In Critical Thinking: Pseudoscience and the Paranormal, Jonathan C. Smith lists RationalWiki in an exercise on finding and identifying fallacies.Snopes has quoted RationalWiki for background on Sorcha Faal of the European Union Times. RationalWiki's description of the "Lenski affair" was quoted by Magnus Ramage in Perspectives on Information and cited by Tom Kaden in Creationism and Anti-Creationism in the United States. It was quoted by Thomas Leitch in Wikipedia U: Knowledge, Authority, and Liberal Education in the Digital Age on the history of Citizendium. RationalWiki was cited by Dorit Rubinstein Reiss and Lois Weithorn in Responding to the Childhood Vaccination Crisis about the website Whale.to, saying that it is an "infamous conspiracy site", using RationalWiki as a source. RationalWiki's explanation of Gish gallops was referenced by The Guardian in an article on climate change denial and Erik Krabbe and Jan van Laar in an article on "quibbles". RationalWiki's description of the history and membership of LessWrong was quoted by Beth Singler in Existential Hope and Existential Despair in AI Apocalypticism and Transhumanism and cited by Saswat Sarangi and Pankaj Sharma in Artificial Intelligence.
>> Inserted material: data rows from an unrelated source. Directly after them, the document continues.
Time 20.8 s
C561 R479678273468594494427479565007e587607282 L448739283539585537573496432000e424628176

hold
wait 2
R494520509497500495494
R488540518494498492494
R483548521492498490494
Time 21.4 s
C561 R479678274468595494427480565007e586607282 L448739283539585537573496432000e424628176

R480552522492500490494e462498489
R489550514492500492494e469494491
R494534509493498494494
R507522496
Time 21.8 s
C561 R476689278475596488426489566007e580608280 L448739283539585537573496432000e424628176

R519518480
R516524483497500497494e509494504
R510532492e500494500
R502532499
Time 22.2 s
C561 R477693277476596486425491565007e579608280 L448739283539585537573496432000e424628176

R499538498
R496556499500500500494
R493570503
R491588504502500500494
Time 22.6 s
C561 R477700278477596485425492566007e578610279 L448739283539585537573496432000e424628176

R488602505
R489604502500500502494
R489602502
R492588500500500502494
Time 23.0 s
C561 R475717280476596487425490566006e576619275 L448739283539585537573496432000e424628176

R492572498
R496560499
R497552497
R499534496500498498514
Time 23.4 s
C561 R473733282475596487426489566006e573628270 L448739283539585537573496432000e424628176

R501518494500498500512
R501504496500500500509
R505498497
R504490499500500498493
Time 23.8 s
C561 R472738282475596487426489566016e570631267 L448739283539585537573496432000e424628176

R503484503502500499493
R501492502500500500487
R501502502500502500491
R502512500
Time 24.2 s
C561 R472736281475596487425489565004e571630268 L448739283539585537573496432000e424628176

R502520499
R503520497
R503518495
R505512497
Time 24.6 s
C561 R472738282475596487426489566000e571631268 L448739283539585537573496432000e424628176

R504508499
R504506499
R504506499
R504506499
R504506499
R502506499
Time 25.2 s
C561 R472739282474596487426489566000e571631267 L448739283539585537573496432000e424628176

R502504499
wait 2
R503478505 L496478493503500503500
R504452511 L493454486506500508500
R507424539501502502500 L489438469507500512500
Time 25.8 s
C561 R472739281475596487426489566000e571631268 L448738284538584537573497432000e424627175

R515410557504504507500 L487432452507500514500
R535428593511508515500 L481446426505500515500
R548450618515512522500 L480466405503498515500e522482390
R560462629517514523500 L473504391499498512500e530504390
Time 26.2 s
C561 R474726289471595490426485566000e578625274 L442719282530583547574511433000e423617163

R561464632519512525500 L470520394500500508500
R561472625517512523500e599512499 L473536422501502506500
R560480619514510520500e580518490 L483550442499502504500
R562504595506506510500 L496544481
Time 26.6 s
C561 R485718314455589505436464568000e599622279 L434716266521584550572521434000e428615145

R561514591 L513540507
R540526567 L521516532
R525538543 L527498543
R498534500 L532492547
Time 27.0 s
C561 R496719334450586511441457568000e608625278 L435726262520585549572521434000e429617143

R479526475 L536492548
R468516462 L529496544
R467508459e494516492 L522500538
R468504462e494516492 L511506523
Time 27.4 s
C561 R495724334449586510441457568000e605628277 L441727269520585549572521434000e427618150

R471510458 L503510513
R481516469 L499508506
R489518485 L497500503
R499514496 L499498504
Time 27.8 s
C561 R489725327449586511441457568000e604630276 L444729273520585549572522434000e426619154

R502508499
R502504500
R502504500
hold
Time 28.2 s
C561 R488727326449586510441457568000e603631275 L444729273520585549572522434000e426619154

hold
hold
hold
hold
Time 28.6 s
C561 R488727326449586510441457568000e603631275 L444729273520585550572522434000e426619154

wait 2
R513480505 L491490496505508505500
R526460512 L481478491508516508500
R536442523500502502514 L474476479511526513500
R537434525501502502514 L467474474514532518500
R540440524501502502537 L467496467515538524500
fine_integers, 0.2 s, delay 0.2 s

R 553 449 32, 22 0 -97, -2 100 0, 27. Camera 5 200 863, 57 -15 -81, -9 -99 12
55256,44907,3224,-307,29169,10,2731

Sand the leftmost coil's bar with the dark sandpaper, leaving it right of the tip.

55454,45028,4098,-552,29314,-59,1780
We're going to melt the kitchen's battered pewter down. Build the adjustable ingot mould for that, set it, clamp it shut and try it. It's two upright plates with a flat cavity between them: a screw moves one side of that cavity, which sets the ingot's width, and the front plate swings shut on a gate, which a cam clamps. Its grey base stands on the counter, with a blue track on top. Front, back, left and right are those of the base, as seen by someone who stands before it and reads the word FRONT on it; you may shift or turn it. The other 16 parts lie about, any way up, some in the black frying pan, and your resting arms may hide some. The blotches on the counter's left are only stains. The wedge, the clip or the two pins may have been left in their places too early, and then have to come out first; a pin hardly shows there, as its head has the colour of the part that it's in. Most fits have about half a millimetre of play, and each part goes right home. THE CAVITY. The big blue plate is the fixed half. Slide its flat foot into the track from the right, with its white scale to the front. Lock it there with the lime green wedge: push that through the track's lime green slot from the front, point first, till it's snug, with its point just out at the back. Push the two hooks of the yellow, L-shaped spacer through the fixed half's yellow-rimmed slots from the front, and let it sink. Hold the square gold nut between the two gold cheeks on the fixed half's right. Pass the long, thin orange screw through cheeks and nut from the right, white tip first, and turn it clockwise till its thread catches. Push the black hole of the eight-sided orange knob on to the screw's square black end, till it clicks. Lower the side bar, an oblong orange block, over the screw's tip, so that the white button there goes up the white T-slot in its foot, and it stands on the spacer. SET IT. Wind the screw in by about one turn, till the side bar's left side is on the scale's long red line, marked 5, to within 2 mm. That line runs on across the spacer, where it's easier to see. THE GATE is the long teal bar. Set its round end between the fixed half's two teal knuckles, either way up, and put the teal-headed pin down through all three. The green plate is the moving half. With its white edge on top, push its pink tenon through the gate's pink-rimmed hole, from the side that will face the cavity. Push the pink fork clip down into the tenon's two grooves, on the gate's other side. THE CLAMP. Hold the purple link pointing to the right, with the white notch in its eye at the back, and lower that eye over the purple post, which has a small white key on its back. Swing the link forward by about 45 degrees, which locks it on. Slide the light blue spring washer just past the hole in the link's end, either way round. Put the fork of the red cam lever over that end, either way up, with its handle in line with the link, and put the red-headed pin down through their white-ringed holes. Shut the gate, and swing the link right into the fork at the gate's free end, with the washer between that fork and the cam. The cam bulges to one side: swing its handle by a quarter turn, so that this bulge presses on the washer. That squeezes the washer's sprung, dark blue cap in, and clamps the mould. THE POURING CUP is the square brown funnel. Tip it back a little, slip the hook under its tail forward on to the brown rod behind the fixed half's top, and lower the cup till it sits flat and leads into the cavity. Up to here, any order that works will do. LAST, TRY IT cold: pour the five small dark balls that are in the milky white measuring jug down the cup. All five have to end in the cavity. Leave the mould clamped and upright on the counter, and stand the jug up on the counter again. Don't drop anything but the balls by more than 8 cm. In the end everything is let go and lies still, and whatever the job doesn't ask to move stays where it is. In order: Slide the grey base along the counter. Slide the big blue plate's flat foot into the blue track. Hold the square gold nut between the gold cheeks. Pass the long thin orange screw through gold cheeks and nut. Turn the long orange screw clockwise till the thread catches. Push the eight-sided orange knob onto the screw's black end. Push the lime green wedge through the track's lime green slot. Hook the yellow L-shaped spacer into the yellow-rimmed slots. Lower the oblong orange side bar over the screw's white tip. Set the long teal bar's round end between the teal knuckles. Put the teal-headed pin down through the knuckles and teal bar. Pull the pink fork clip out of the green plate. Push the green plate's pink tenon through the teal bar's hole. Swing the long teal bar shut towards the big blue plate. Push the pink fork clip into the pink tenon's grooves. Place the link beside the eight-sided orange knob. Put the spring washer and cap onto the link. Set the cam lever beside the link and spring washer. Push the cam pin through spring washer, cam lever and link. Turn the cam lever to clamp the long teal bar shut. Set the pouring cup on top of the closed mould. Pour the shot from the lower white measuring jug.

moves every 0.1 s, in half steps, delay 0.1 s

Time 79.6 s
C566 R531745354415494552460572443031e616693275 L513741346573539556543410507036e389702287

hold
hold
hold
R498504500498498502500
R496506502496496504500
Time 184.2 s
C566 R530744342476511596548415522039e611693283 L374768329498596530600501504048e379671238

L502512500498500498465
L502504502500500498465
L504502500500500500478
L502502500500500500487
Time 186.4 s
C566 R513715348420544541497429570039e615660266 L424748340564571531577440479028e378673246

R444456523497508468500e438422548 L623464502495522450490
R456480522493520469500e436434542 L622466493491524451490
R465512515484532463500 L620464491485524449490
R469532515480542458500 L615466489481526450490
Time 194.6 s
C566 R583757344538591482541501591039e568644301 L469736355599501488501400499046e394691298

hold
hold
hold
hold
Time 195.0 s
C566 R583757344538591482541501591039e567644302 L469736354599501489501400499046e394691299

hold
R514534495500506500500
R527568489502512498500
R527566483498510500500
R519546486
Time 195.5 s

The Daily Beast writer Charles Davis alleges that Angela Nagle's Kill All Normies has "several passages" that "are similar to entries in Wikipedia and another online encyclopedia, RationalWiki" and that similar allegations were "first published on Libcom".

Writing in The Verge, Adi Robertson stated that RationalWiki provided a good explanation of Time Cube, though conveying the "full impression" of the original Time Cube website was all but impossible.